II. Marcel Prousts Auf der Suche nach der verlorenen Zeit: Dieses Kapitel analysiert Prousts Roman hinsichtlich seiner narrativen Zeitstrukturen. Es beginnt mit einem Überblick über Leben und Werk des Autors, bevor es auf den Inhalt, den Stil und die Handlung eingeht. Der Hauptteil des Kapitels befasst sich mit der Analyse der Zeitstrukturen auf formaler (Ordnung, Dauer, Frequenz) und inhaltlicher Ebene (Erinnerung, wiedergefundene Zeit). Die Analyse der formalen Ebene untersucht die spezifische Anordnung der Ereignisse, die Dauer ihrer Darstellung und die Häufigkeit ihrer Wiederholung. Die inhaltliche Ebene befasst sich mit der Bedeutung der Erinnerung und wie sie die subjektive Zeitwahrnehmung formt und die Konzeption von „verlorener Zeit“ prägt, wobei die „durée réelle“ im Vordergrund steht. Die Analyse zeigt, wie Proust die lineare Zeitauffassung aufbricht und eine subjektive, erlebte Zeit hervorhebt.
III. Michael Endes Momo - oder Die seltsame Geschichte von den Zeit-Dieben und von dem Kind, das den Menschen die gestohlene Zeit zurückbrachte: Dieses Kapitel wendet sich Michael Endes „Momo“ zu. Ähnlich wie im vorherigen Kapitel wird zunächst ein kurzer Überblick über Leben und Werk des Autors gegeben. Anschließend wird der Inhalt, das poetische Konzept und die Handlung des Romans zusammengefasst und die Frage nach dem Märchencharakter erörtert. Der Schwerpunkt liegt auf der Analyse der narrativen Zeitstrukturen sowohl auf formaler (Ordnung, Dauer, Frequenz) als auch auf inhaltlicher Ebene (Herzenszeit). Die Analyse der formalen Ebene untersucht die narrative Ordnung, die Dauer der erzählten Ereignisse und ihre Frequenz. Der inhaltliche Teil konzentriert sich auf das zentrale Motiv der „Herzenszeit“ und wie sie im Kontrast zu der von den Zeitdieben gestohlenen Zeit steht. Der Roman wird als Allegorie interpretiert, die den Wert von Zeit und innerem Reichtum betont. Die Analyse beleuchtet, wie Ende durch märchenhafte Elemente die Bedeutung der Zeit für ein erfülltes Leben verdeutlicht.
Schlüsselwörter
Narrative Zeitstrukturen, Marcel Proust, Michael Ende, Erinnerung, Zeitverlust, durée réelle, Herzenszeit, formale Ebene, inhaltliche Ebene, Gérard Genette, Ordnung, Dauer, Frequenz, literarische Zeitgestaltung.
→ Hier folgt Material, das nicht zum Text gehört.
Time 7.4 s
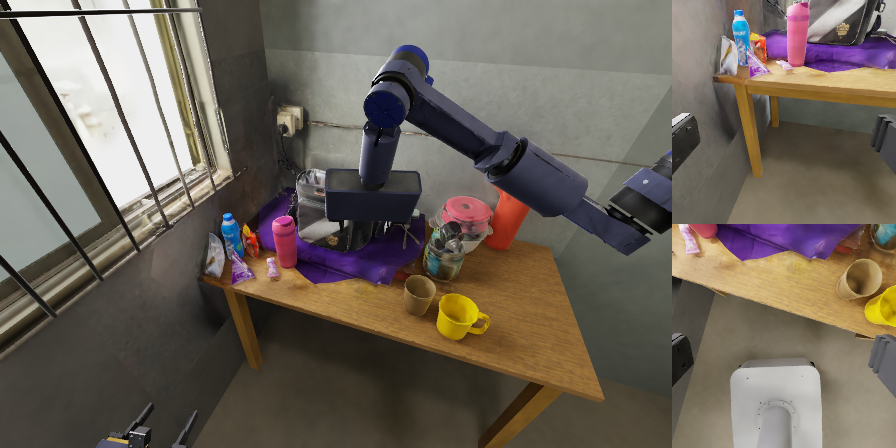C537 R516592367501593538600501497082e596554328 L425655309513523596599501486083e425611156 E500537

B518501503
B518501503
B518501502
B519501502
Häufig gestellte Fragen (FAQ) zu: Analyse der narrativen Zeitstrukturen in Marcel Prousts "Auf der Suche nach der verlorenen Zeit" und Michael Endes "Momo"
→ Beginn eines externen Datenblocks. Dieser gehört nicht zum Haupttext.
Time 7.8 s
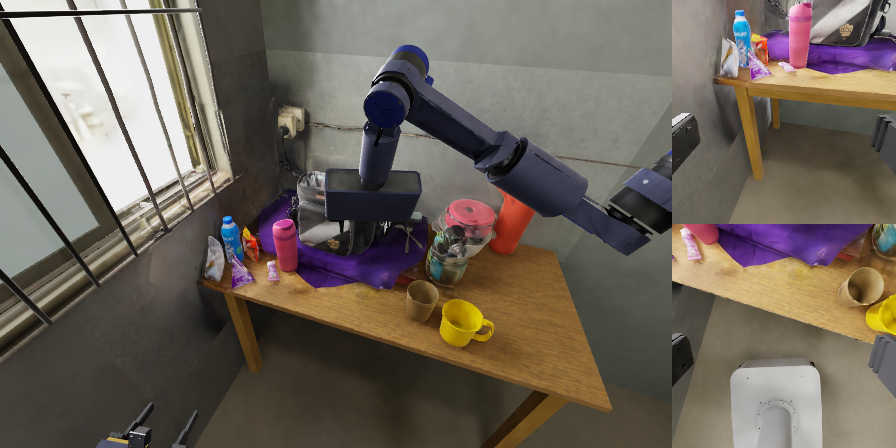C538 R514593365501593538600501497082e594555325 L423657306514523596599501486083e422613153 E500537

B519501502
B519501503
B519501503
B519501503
Was ist das Thema dieser Arbeit?
Diese Arbeit analysiert die narrativen Zeitstrukturen in Marcel Prousts „Auf der Suche nach der verlorenen Zeit“ und Michael Endes „Momo“. Der Fokus liegt auf dem Vergleich der formalen und inhaltlichen Aspekte der Zeitdarstellung in beiden Romanen.
Welche Methode wird verwendet?
Die Analyse basiert auf den von Gérard Genette definierten Kategorien Ordnung, Dauer und Frequenz. Es wird zwischen der formalen Ebene (Ordnung der Ereignisse, Dauer ihrer Darstellung, Häufigkeit der Wiederholung) und der inhaltlichen Ebene (z.B. Erinnerung, Herzenszeit) unterschieden.
Welche Romane werden untersucht?
Die Arbeit untersucht Marcel Prousts siebenteiligen Roman „Auf der Suche nach der verlorenen Zeit“ und Michael Endes Kinderroman „Momo - oder Die seltsame Geschichte von den Zeit-Dieben und von dem Kind, das den Menschen die gestohlene Zeit zurückbrachte“.
Was sind die zentralen Forschungsfragen?
Die Arbeit untersucht, wie die Zeit formal und inhaltlich in den beiden Romanen dargestellt wird, wie der Verlust von Zeit beschrieben wird und wie sich die subjektive und objektive Zeitwahrnehmung in den Werken widerspiegelt. Es wird auch der Einfluss der Erinnerung auf die Zeitwahrnehmung analysiert.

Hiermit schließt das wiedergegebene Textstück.